Indeed, dimension-based manufacturers such as paper mills, carpet makers, and steel plants face very different challenges from their brethren in other sectors, since potentially every single product they make may be unique. Like food and chemicals, these environments do not use traditional discrete BOMs or product identity (which are also traditional for discrete engineering companies), given that derivative products must have multiple attributes covering dimensions, length, color, coating, texture, width, grade, thickness, patterns, and specification, all to be defined without creating new product codes. The TROPOS Attributes capability provides a facility for those industries whose ordered products are not discretely definable. It also represents an ideal place to store customer-specific data on the TROPOS database, with the added advantage that it can be flexibly searched. The ability to search by attribute (for example, by dimension) is fundamental, and needs to be fast. Up to thirty attributes can be searched at a time in TROPOS, and numeric ranges (for instance, "less than 1.2 m and greater than 0.6 m"), specific values ("black and gray"), and wild cards can be used to qualify searches.
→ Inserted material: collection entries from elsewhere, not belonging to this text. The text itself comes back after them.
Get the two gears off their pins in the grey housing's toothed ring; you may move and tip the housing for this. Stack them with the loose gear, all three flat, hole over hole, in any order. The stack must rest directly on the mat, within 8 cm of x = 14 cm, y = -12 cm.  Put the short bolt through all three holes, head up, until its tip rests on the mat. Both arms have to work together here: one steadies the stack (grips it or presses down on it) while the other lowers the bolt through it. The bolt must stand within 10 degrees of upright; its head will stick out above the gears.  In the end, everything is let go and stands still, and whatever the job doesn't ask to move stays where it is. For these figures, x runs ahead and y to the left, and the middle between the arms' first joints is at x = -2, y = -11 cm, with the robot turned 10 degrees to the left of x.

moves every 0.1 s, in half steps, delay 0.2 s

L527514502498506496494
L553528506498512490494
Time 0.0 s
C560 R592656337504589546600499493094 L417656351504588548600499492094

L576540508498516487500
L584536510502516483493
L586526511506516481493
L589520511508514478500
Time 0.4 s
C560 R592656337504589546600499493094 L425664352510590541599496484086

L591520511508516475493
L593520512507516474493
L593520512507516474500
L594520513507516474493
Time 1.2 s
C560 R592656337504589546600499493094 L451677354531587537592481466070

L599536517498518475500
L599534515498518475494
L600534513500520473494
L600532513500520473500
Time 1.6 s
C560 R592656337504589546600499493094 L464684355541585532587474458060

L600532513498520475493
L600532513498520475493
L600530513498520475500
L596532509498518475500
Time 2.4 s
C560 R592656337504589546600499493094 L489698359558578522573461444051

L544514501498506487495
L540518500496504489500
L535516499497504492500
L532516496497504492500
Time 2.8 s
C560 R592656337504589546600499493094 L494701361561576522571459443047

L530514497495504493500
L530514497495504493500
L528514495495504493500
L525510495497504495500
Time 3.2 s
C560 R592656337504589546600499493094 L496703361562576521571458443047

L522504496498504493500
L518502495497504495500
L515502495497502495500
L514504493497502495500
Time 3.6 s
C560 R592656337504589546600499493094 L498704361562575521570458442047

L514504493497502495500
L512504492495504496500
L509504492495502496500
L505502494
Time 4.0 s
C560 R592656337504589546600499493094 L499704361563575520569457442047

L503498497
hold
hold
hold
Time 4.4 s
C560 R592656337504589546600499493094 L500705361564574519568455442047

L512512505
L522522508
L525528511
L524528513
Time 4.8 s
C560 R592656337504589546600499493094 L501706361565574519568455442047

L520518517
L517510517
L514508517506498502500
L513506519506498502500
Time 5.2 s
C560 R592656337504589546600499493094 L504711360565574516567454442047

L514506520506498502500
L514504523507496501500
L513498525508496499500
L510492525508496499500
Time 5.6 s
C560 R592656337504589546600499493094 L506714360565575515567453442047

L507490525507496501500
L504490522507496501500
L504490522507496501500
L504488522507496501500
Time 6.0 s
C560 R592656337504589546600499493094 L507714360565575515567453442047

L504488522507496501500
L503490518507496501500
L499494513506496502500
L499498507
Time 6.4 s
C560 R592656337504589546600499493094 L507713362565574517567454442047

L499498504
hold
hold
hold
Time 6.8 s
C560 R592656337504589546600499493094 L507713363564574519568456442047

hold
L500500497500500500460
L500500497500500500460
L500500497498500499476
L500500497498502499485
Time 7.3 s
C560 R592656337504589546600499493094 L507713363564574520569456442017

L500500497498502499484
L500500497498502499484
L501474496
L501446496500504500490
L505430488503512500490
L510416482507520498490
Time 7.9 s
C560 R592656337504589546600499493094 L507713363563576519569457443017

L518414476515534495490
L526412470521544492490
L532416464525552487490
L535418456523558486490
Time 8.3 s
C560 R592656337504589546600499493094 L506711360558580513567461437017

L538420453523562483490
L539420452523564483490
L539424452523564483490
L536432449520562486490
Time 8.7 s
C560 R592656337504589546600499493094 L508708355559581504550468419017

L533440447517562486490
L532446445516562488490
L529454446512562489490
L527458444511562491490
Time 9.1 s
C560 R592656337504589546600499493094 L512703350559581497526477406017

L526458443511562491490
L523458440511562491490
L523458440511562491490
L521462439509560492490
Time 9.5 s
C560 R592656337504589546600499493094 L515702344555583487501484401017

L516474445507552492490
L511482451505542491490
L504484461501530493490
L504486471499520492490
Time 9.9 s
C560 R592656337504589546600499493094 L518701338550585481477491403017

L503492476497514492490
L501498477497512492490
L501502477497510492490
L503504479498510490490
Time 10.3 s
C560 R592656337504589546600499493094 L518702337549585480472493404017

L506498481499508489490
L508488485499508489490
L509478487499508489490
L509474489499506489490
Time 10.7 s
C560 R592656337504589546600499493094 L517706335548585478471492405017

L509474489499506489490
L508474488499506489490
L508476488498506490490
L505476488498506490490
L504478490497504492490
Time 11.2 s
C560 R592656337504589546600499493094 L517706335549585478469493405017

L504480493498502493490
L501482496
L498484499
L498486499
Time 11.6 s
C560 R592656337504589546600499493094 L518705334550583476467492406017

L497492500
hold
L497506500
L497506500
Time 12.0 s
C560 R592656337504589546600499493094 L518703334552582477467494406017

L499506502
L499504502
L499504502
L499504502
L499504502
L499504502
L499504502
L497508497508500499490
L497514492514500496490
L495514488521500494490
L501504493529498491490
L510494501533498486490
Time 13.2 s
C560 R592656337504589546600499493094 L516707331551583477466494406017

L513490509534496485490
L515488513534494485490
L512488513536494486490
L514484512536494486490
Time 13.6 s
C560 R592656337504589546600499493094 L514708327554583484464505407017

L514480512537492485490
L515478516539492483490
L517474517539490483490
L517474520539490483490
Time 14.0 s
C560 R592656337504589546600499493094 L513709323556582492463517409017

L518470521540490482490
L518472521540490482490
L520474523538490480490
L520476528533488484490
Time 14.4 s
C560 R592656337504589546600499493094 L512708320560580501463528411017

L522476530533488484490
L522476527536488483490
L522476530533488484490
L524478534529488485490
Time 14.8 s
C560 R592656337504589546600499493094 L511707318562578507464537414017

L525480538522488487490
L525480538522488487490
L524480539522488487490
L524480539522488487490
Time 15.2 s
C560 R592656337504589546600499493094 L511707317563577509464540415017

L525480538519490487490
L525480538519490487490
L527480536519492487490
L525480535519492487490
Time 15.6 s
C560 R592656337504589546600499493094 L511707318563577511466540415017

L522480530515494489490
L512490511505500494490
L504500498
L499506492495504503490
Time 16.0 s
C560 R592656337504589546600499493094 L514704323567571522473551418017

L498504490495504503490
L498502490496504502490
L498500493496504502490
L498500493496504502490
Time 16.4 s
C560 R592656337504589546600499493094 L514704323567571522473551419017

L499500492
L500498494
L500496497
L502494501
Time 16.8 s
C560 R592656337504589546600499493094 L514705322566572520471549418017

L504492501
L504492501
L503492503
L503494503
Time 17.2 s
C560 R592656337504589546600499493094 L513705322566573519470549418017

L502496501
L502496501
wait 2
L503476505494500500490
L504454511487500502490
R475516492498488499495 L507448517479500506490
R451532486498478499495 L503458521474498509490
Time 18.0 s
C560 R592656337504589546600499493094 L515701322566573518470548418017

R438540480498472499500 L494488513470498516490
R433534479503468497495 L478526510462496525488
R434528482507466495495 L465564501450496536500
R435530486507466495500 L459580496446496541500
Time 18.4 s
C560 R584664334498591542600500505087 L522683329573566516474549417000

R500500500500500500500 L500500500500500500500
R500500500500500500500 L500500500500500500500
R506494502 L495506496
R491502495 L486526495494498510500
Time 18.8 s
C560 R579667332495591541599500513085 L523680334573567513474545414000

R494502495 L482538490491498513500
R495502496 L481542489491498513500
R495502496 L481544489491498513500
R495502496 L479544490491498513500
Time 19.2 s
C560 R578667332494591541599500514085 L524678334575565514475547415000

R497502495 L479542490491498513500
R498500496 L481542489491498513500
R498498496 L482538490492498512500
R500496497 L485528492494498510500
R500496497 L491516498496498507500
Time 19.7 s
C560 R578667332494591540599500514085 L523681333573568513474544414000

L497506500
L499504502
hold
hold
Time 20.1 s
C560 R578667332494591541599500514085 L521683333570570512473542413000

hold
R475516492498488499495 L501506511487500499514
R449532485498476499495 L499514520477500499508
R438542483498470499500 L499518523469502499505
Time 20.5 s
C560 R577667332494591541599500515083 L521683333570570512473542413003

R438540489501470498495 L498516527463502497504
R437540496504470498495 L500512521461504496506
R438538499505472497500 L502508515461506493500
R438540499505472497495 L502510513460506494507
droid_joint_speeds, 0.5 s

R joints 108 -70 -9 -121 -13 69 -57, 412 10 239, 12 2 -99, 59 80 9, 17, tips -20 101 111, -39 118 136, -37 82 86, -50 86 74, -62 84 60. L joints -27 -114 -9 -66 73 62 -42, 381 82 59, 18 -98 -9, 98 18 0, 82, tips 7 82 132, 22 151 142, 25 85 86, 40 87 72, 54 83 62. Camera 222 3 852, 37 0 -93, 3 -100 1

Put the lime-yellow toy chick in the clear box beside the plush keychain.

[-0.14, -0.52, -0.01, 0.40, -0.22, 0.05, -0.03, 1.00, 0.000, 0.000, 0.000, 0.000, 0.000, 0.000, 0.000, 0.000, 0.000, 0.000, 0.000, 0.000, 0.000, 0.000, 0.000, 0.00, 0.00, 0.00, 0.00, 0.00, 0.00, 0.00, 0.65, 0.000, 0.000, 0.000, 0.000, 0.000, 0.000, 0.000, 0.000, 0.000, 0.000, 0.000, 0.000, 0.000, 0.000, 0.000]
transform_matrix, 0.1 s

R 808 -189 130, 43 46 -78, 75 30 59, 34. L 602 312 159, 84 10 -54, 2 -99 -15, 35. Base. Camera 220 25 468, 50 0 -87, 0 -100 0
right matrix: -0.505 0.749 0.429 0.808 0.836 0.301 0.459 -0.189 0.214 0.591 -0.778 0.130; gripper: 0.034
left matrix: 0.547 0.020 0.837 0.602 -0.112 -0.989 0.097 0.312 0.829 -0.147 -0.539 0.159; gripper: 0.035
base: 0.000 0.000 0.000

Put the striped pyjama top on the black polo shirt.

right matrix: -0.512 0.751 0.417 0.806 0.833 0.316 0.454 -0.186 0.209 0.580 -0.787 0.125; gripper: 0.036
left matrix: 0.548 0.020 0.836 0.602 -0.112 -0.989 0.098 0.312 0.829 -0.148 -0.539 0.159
It's especially true in these industries that standard products and the typical "one product equals one product number" principle do not apply, since here customers prefer to order in an "attribute" of a product group manner (such as a specific dimension, grade, quality, catch-weight, or pack type). If there had to be a distinct product and process code for each potential ordered item, then the item master and process maintenance would be unwieldy, and the resultant planning, ordering, production, costing, inventory management, allocation, delivery, tracking, invoicing, and dispatch processes would be very difficult to manage. Thus, the TROPOS Attributes functionality is specifically designed for industries which sell many derivatives of a standard product: a single product code and process of manufacture per product group or type can be complemented by user-defined attributes. The result is a slicker business process, and a system which is easier to use and maintain. For instance, the allocation of inventory is sensitive to attributes, whereby only lots with matching attribute values will be allocated to orders that specify a required attribute or range of attributes.

User-definable "intelligent" attributes can be set up by applicability for all key data entities and contexts, such as product group, product, customer, customer/product, sales order line, and so on, whereby attributes default according to a defined hierarchy of data entities (such as product or customer/product to sales order line). There can be multiple attributes (up to a thousand) defined for each data entity in TROPOS, and they can be numeric, calculated, selected from a menu, or free text. Furthermore, user-defined calculations can be added to calculate attribute values from other attribute values, or even from customized access to the database for additional data. UOM conversions can also be attribute-based and automatically linked to inventory movements. For example, inventory can be moved in units of a defined attribute, in addition to the default inventory and standard ordering units for the product.

The standard scheduling logic within the conventional TROPOS Production Planning suite caters to constraint-based scheduling. But where multiple constraintts, schedule optimization, or a visual representation of the schedule is required, SSI recommends the use of the TROPOS Planners Workbench. The optional module provides a faster, more effective alternative to manual planning boards or traditional block-scheduling procedures. It is a scheduling system capable of more rapid response in complex situations, and is based on Greycon's S-Plan 4 Advanced Planning and Scheduling (APS) tool (see Advanced Planning and Scheduling: A Critical Part of Customer Fulfillment), and can be implemented stand-alone or fully integrated with TROPOS.